Когда после смерти матери убирали угловую комнатушку, нашла Настя под материной кроватью старую свою, обезображенную куклу. Целый день просидела над ней Настя, навила ей целую охапку пегих кудрей, но прежнего очарованья, давней молодости уже не вернуть было кукле. Грустная, с ноющей спиной, Настя подошла к окну: стыли в вечернем морозце апрельские лужи. В доме напротив кто-то переезжал. У ворот стоял воз, нагруженный доверху.
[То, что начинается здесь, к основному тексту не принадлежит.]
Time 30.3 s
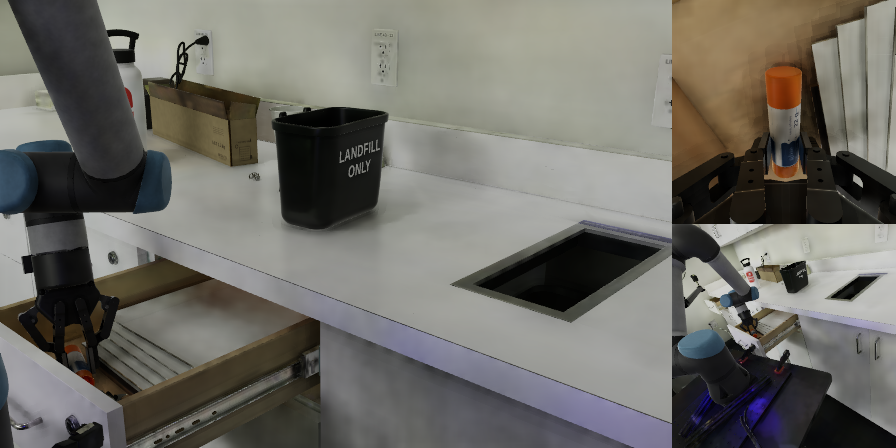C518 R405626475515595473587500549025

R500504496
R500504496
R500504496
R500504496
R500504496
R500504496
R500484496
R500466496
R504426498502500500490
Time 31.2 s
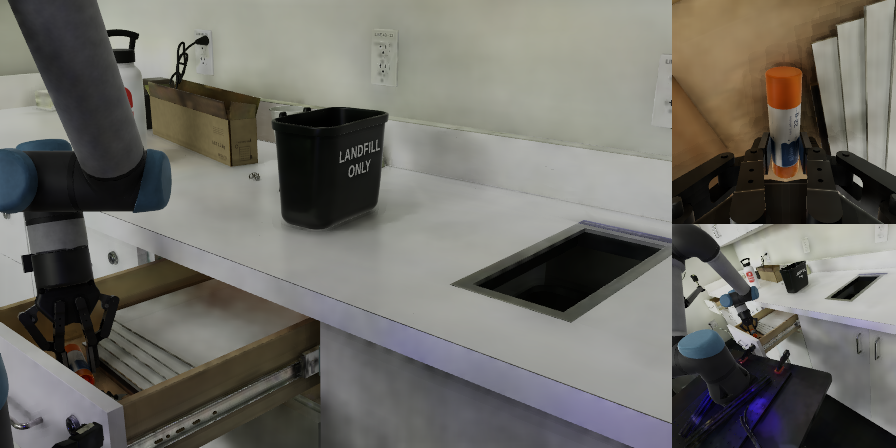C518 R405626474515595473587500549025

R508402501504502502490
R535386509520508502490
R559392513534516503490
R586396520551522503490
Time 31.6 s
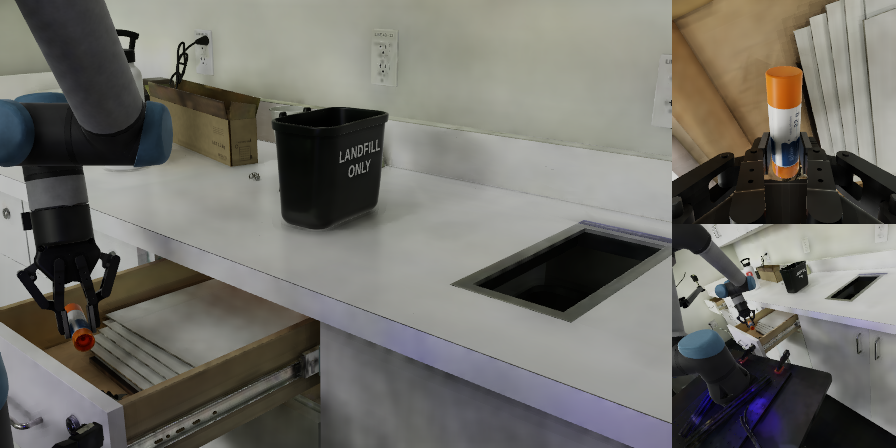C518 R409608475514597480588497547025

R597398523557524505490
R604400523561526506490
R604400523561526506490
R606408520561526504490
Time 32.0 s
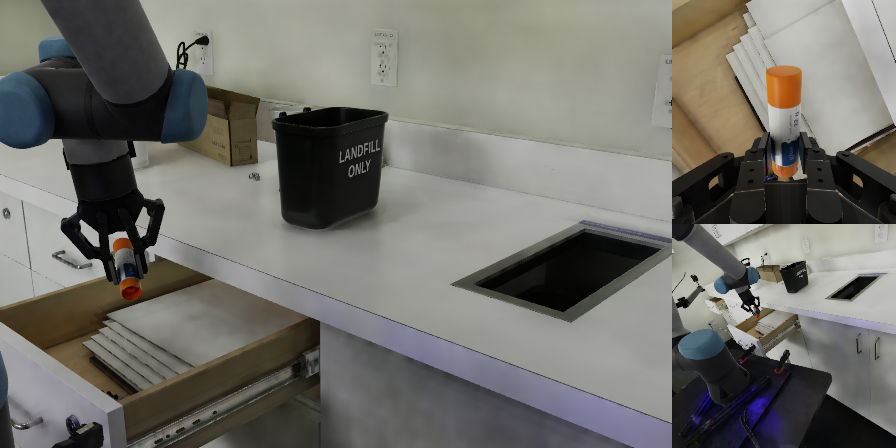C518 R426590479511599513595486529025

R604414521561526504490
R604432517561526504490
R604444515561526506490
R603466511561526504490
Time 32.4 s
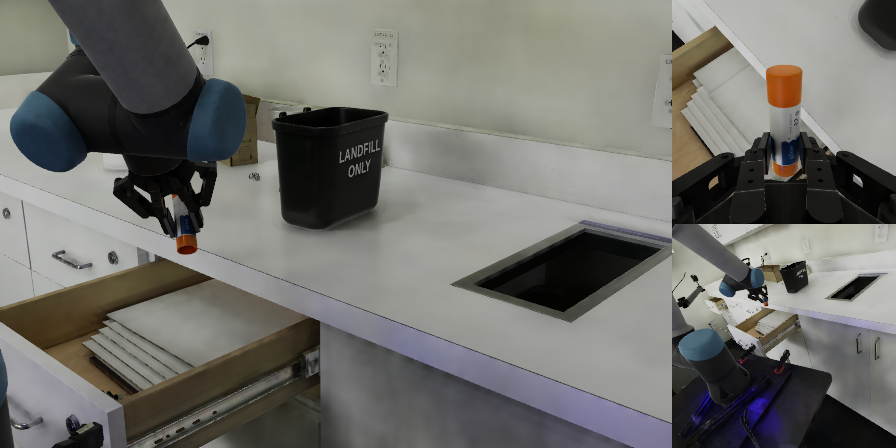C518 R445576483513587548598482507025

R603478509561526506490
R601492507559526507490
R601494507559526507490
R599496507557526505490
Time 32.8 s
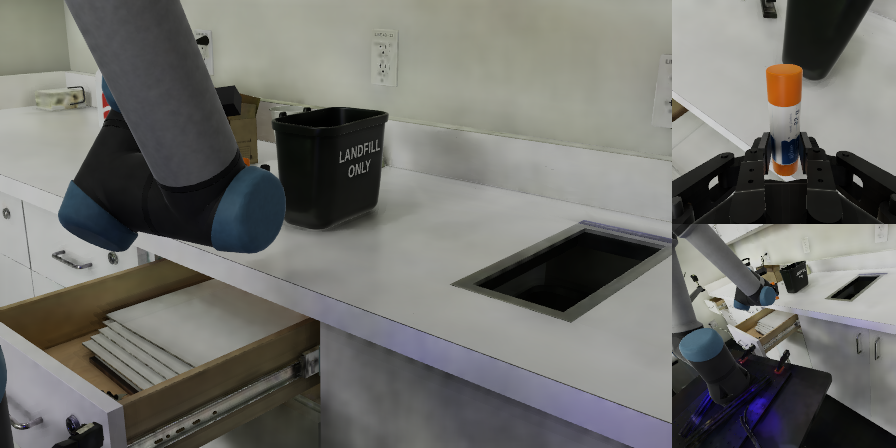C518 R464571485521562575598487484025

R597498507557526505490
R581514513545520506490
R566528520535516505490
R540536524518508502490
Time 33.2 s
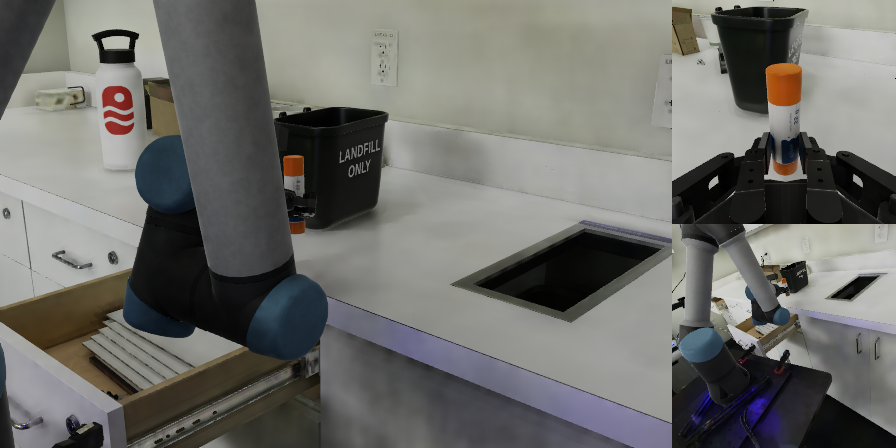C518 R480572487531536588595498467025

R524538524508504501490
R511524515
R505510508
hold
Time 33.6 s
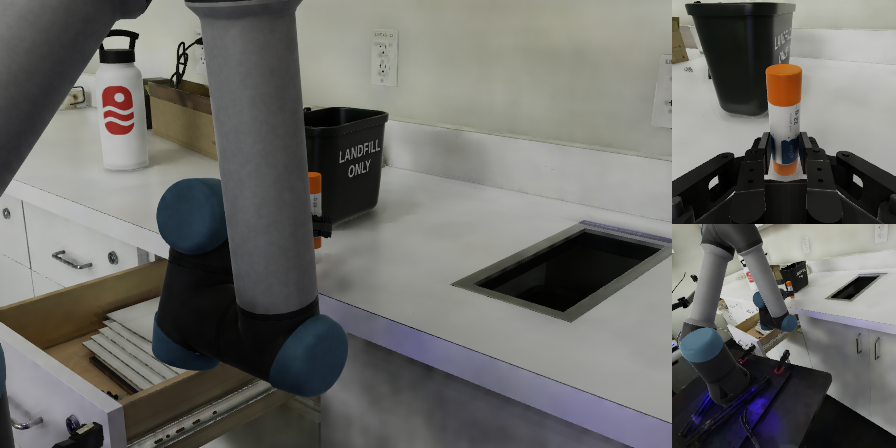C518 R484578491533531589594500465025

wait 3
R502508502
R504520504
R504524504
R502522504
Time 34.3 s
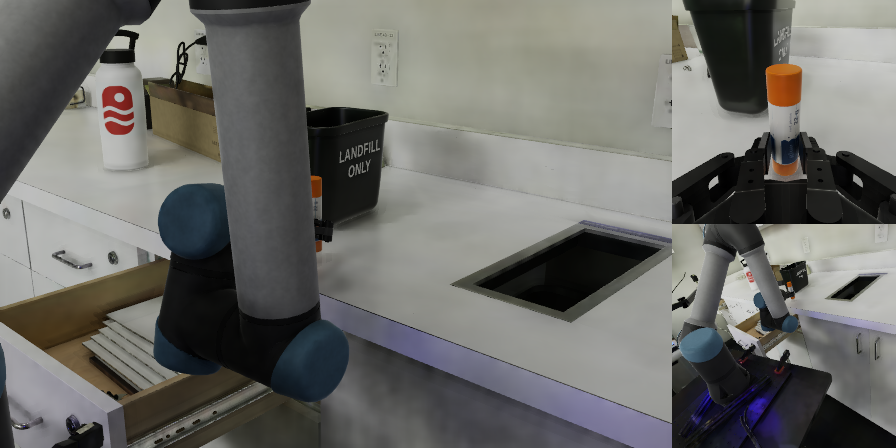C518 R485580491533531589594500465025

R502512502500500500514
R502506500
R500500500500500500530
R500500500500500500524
Матрену Симанну оставил Петр Филиппыч до времени жить у себя, в той же угловой комнатушке. Настя идет в угловую. Матрена Симанна сидит на полосатом матрасе, – все, что осталось от материной кровати, – и при входе Насти торопливо прячет что-то за кровать. Возле нее лежат только что купленные вербы.

– Ты не прячь, я видела, – говорит Настя. – Печки надо бы протопить. Сыро у нас. Знобит...
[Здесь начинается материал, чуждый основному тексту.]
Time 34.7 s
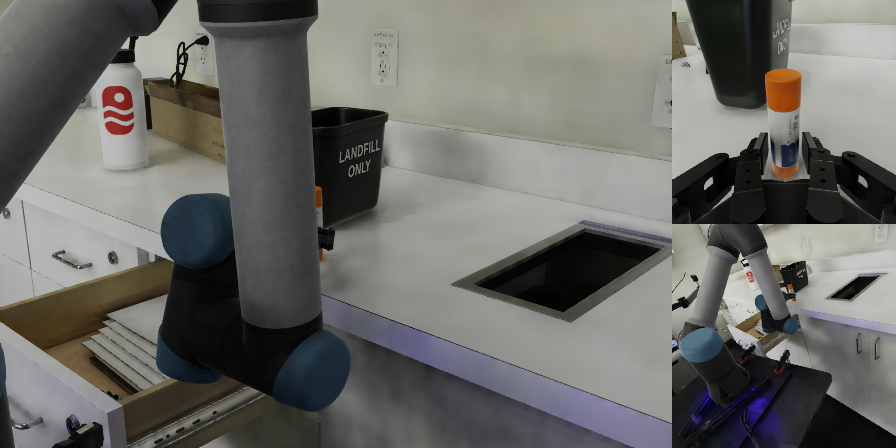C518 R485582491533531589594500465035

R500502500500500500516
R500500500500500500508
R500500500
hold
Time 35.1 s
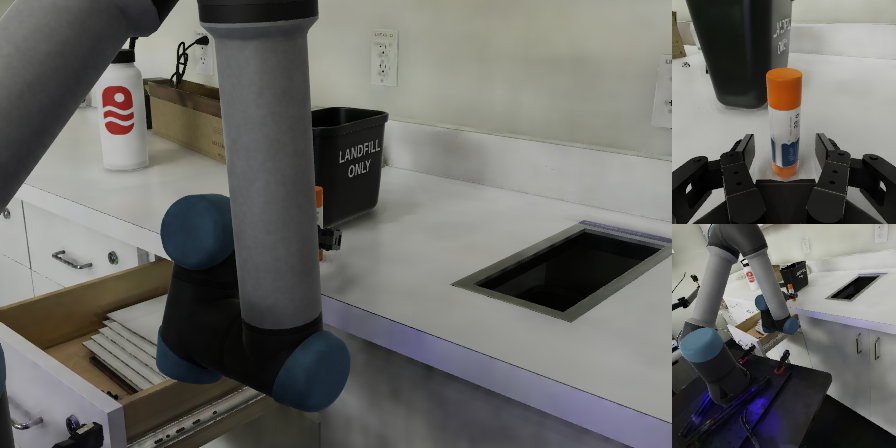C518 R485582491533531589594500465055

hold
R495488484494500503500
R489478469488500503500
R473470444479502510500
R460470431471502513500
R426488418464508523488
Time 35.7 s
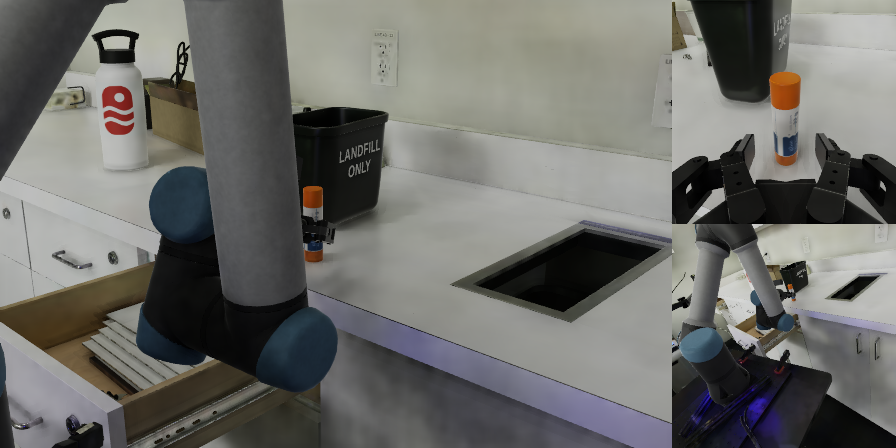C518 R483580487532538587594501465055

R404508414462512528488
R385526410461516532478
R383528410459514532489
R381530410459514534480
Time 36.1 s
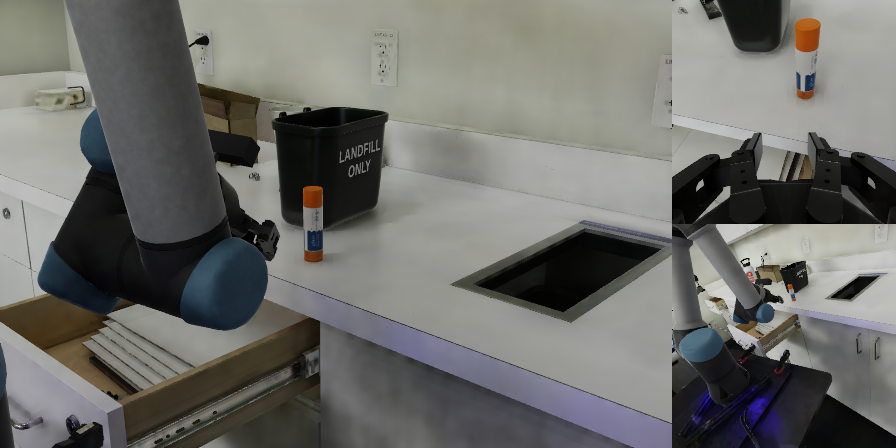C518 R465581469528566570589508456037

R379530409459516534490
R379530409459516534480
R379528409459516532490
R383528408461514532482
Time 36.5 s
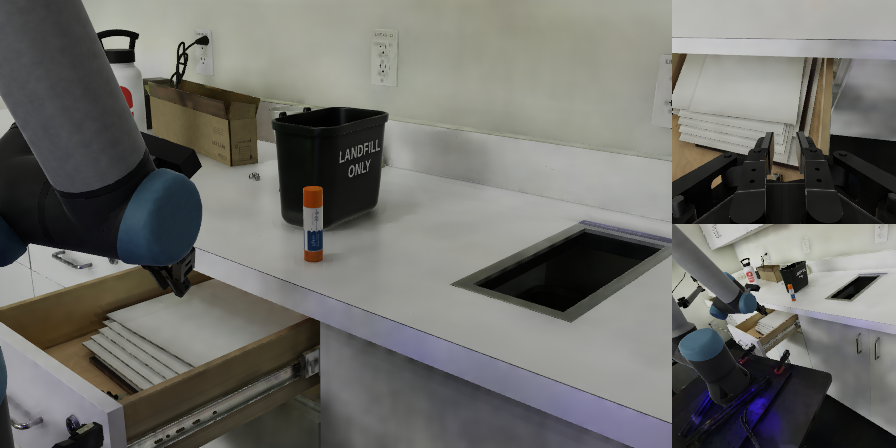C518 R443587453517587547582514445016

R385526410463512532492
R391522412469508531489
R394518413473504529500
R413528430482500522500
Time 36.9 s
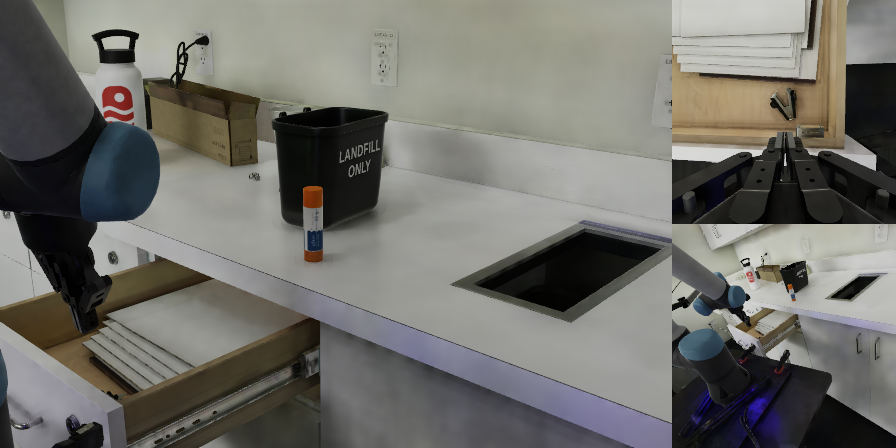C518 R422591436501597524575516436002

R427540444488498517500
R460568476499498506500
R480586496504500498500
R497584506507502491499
– У папеньки уж затопил Григорий, – приглушенно отвечает Матрена Симанна и, решившись, вынимает из-за кровати черную бутылку. – Мамашенькино место навестить пришла, умница? – робко сменяет она разговор.

Настя берет какой-то темный пузырек, оставшийся на столике, вертит его в руках и вдруг, почти кинув его обратно, на столик, трет руки о передничек.
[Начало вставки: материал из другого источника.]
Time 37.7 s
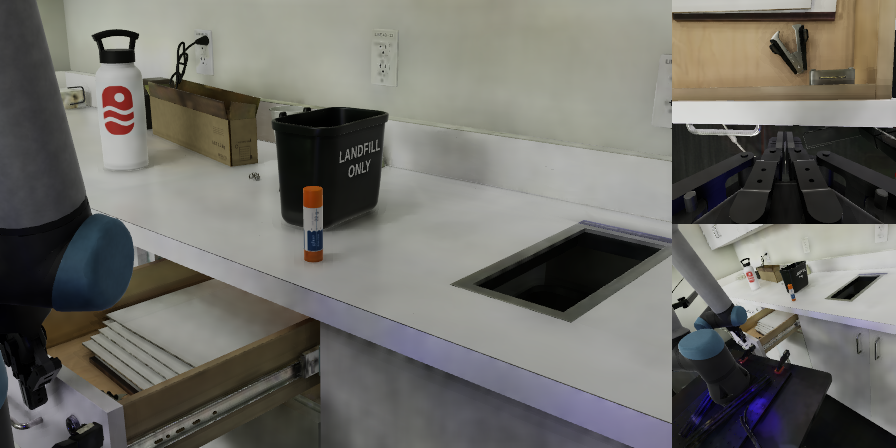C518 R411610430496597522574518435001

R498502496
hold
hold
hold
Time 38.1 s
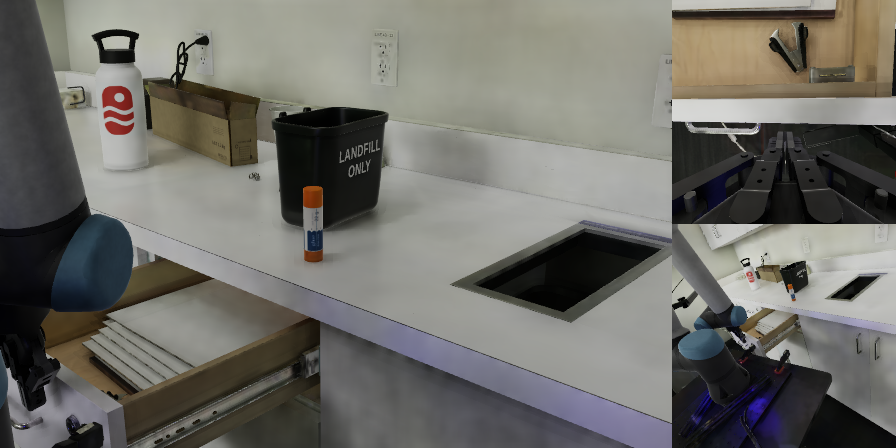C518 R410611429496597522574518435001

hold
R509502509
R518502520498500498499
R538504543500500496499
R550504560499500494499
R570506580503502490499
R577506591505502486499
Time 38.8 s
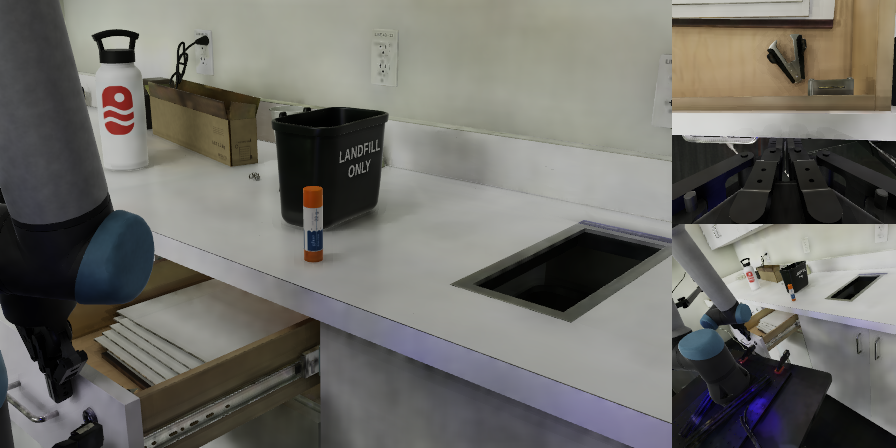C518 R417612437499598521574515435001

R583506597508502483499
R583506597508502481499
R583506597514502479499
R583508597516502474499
– Что у тебя там? – почти сердито спрашивает она.

– Где, умница?

– В бутылке...

– Мадерка в бутылке, – с унылым страхом сообщает старуха.

– Налей мне!..

Настя отпивает мелкими глотками и оглядывает комнату. Как неузнаваемо переменилась эта комнатушка! Когда девочкой приходила сюда, казалась она покоем непонятной мрачности, усугубленной цветным горением лампад. Полудневной свет, бесстыдно ворвавшийся сюда теперь, обнажил всю ее убогость: оборванные отопревшие от стены обои, нелепый гардероб в углу, похожий на двуспальную кровать, поставленную дыбом.

– Моли у нас много! – жалуется Матрена Симанна, прихлопывая одну в руках. – Вот все морильщика жду, не зайдет ли...

Настя уходит. Мысли приятно кружатся. Она накидывает шерстяной платок и бежит на улицу. Ее путь к Кате.

– ... Можно к тебе?

– Можно, будем чай вместе пить, – с холодком отвечает Катя.

– Нет... Я так посижу, не раздеваясь! – говорит Настя.

– Вот тут тебе письмо Семен прислал... чуть не забыла! Вторую неделю лежит. Он и тебе, и мне по письму прислал... – намекающе смеется Катя, и Настя это замечает.

Настя берет письмо и вскоре уходит.

– Какая ты толстая стала, – говорит она уже в дверях. – Знаешь, ты, если и похудеешь, все равно толстой останешься!..

... Все сильней покрывались будни Зарядья какой-то прочернью. И раньше была в них чернота, но пряталась глубоко, а тут проступила вдруг всюду, словно пятна на зараженном теле. Где-то там, на краю, напрягались последние силы. С багровым лицом, с глазами, расширенными от ужаса и боли в ранах, Россия предстояла врагу. Все еще гудели поля, но уже железная сукровица смерти из незаживляемой раны текла... Только Настя да Дудин ощущали близкий конец. Третий, в ком могла бы столь же неугасимо полыхать тревога, был слишком поглощен собственными печалями.

... метался Зосим Васильич. И как-то, еще летом, надумал искать последнего приюта в монастыре. Даже справки наводил стороной: можно ли, если все семнадцать тысяч, сумму всего Быхаловского жизненного подвига, единовременным вкладом внести, иметь себе пожизненную келью для отдохновенья от жизни, скорби и труда. Но согласиться отдать все семнадцать, значило признаться в своей давнишней, первоначальной ошибке. Сделать это сразу Зосим Васильич не решался...

Стали к Быхалову монахи ходить, тонкие и толстые, ангелы и хряки. Но у всех равно были замедленные, осторожные движенья и вкрадчивая, журчащая речь. Иные пахли ладаном, иные – мылом, иные – смесью меди и селедки. Семья Быхаловских запахов в испуге расступалась перед монашьими запахами, неслыханными гостями в Быхаловской щели.